Bank of Japan Unanimously Votes to Leave Interest Rates in Negative Territory
- The Bank of Japan left interest rates in negative territory today.
- There was no further tweak to the Yield Curve Control Policy.
- Investor focus now turns to the Bank of Japan press conference.
Bank of Japan Leaves Interest Rates in Negative Territory
On Friday, the Bank of Japan left interest rates at -0.10%. The hold on interest rates came despite recent discussions of a move away from negative rates.

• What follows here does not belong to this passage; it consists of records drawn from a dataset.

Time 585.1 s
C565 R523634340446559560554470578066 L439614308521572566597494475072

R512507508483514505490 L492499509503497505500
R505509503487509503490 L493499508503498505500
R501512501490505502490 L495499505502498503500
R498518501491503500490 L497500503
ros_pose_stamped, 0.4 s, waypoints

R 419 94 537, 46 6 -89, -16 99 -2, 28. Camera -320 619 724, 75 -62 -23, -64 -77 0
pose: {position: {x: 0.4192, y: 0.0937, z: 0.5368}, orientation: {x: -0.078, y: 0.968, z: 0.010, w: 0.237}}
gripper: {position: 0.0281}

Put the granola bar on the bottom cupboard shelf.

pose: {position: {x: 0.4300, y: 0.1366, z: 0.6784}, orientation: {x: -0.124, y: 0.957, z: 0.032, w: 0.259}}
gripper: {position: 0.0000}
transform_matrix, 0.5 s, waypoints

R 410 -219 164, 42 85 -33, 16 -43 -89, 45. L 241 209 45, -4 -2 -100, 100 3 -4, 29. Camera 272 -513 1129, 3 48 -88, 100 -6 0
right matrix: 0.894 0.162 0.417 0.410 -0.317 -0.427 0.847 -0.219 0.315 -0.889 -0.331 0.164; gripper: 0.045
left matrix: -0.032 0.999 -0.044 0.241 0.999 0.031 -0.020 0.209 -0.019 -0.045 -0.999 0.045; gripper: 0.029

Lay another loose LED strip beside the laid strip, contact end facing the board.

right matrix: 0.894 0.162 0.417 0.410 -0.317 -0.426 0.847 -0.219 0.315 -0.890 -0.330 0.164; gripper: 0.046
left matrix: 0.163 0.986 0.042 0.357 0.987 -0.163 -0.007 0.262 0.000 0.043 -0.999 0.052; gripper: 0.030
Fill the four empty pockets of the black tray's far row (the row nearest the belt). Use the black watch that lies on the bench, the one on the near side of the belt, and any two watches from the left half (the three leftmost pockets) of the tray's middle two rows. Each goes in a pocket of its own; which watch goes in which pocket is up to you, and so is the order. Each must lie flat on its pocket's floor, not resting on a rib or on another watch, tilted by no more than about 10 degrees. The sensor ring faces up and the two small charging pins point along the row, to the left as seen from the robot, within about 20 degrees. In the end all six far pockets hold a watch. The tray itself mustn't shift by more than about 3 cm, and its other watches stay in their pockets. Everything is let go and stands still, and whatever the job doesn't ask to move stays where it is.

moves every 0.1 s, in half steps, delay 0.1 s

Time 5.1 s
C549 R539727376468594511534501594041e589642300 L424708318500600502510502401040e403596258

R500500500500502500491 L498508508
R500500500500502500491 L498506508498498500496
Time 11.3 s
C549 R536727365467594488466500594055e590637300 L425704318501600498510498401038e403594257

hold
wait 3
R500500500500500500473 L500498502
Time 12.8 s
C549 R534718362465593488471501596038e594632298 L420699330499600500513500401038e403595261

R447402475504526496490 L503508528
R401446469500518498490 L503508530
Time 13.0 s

Bank of Japan Governor Ueda recently discussed the need for wage growth and consumption to fuel demand-driven inflationary pressures before considering a shift in interest rates.
The hold on interest rates at -0.10% shifted the market focus to the Monetary Policy Statement.
Salient points from the Monetary Policy Statement included,
- The Board unanimously voted in favor of leaving the short-term policy interest rate at -0.10%.
- Unanimously, the Board voted to allow 10-year JGB yields to within a +/- 0.5 percentage point range.
- The Bank will conduct Yield Curve Control (UCC) policy with greater flexibility as before.
- Japan’s economy has recovered moderately, supporting employment and wage growth.
- Private consumption has increased at a moderate pace despite elevated price levels.
- Inflation expectations have shown upward movements again.
- Japan’s economy is likely to continue recovering moderately over the near term.
- The Board expects the annual inflation rate to decelerate over the near term.
USD/JPY Reaction to the Bank of Japan Decision
Before the Bank of Japan’s monetary policy decision, the USD/JPY fell to a pre-BoJ low of 147.496 before rising to a high of 147.794.
However, in response to the BoJ interest rate decision and Monetary Policy Statement, the USD/JPY fell to a low of 147.955 before rising to a high of 148.105.
At the time of writing, the USD/JPY was up 0.34% to 148.072.
Bank of Japan Press Conference to Garner Investor Interest
There will be more investor interest than usual in the Bank of Japan press conference. After holding rates unchanged, comments relating to a move away from negative rates will influence the USD/JPY pair.
However, the BoJ needs to spell out the conditions under which the Board would vote in favor of a move away from ultra-loose monetary policy. USD/JPY sensitivity to the press conference will hinge on references to a move away from negative interest rates.
The US Session
While the Bank of Japan was the focal point this morning, Fed monetary policy will be a talking point this afternoon. After the better-than-expected US jobless claims, the prelim US service sector PMI for September will garner interest.
Economists forecast the US Services PMI to increase from 50.5 to 50.6 in September.
A pickup in service sector activity would fuel further bets on a November Fed rate hike. The US services sector contributes over 75% to GDP. Higher interest rates would impact labor market stability and wage growth. Softer wage growth would ease consumption and demand-driven inflationary pressures.